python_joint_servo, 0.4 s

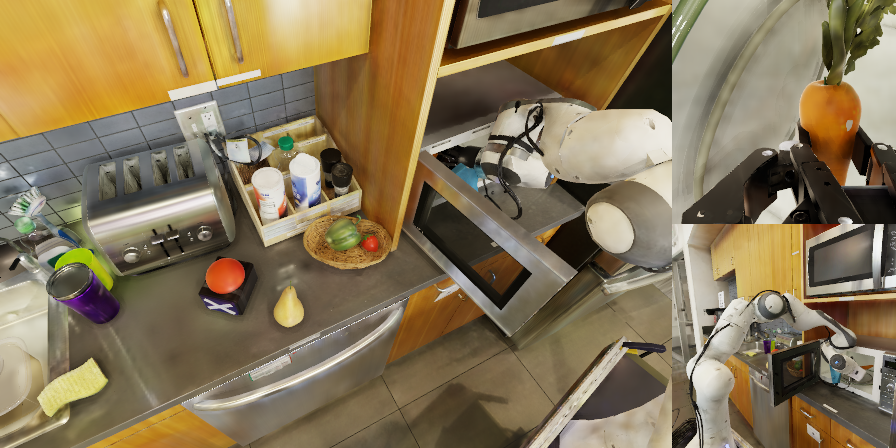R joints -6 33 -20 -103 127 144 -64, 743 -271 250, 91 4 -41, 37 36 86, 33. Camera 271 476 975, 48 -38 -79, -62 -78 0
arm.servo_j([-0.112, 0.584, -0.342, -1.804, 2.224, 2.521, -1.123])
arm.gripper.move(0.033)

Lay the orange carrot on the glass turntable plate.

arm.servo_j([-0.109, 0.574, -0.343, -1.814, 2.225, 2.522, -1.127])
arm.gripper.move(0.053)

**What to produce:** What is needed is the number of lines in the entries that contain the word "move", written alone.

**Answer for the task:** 2